I might be exaggerating the issue. It's not as if the state of Alabama is going to send the SWAT team into people's bedrooms with tear gas and semi-automatic weapons looking to confiscate vibrators.

More likely, the position of the state is to allow local communities to disallow a certain type of business from setting up shop, which will presumably attract a "seedier" element that would corrupt their children, send property values into a downward spiral and so on. This is more an economic issue than anything else.

However, this is an economic issue couched in the language of preserving the morality of a community. Whose morality?

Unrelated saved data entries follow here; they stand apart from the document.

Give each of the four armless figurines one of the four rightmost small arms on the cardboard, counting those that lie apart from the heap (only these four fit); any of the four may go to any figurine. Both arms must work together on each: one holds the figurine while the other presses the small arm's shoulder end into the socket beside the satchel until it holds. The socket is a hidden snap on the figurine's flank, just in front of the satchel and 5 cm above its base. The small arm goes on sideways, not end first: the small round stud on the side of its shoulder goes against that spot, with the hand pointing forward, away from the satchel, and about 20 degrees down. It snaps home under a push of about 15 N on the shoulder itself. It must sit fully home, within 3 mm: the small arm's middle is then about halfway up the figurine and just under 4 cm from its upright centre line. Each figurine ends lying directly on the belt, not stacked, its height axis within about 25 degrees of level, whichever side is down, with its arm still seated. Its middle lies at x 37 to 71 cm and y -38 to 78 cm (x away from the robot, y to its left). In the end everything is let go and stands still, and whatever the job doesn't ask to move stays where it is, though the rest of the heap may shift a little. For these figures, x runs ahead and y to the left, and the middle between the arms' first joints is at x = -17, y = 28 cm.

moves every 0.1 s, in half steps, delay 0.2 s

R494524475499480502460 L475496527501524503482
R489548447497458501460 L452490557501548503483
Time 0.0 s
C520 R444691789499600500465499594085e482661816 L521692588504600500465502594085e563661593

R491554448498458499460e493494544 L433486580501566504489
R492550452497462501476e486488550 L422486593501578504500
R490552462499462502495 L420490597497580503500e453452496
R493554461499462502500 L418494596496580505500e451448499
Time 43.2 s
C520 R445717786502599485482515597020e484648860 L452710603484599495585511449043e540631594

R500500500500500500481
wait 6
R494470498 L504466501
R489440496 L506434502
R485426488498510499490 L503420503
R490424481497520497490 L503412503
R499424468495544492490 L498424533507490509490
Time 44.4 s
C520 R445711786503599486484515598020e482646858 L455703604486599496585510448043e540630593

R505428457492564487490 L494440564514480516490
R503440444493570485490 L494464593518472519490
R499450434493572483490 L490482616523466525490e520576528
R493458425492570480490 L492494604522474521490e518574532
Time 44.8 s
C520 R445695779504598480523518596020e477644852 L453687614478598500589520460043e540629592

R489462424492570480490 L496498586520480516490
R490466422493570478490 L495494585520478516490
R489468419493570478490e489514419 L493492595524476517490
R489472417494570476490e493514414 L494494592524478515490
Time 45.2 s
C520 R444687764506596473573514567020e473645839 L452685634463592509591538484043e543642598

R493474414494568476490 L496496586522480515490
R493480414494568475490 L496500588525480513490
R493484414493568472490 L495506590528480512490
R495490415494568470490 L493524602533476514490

By what standards do we establish these laws of morality? It's not as if orgasms hurt anyone. What are we being protected from?

Moreover, there is a slippery slope at play here. The kinds of material and devices which this law prohibits is up for interpretation. When the vendors posed their defense in the appellate court, they argued that other sexual products would be allowed to continue being distributed, including ribbed condoms and the virility drug Viagra.

The implication here is that, according to the government, there are proper, legal ways to "get your jollies." These kind of laws are in the same category as outdated sodomy laws and statutes that prohibit oral sex. While these kind of prohibitions have a deep-rooted history - many of them were established in the colonial period when nonprocreative sex (masturbation, sodomy, etc.) would be detrimental to a burgeoning society reliant on a growing labor force - they are pretty much a moot point now.

I could go on. I could connect sexual expression with freedom of speech and make a First Amendment argument. I could point out the therapeutic effects these device can have.

But I'm spent, at least if that's OK with the government.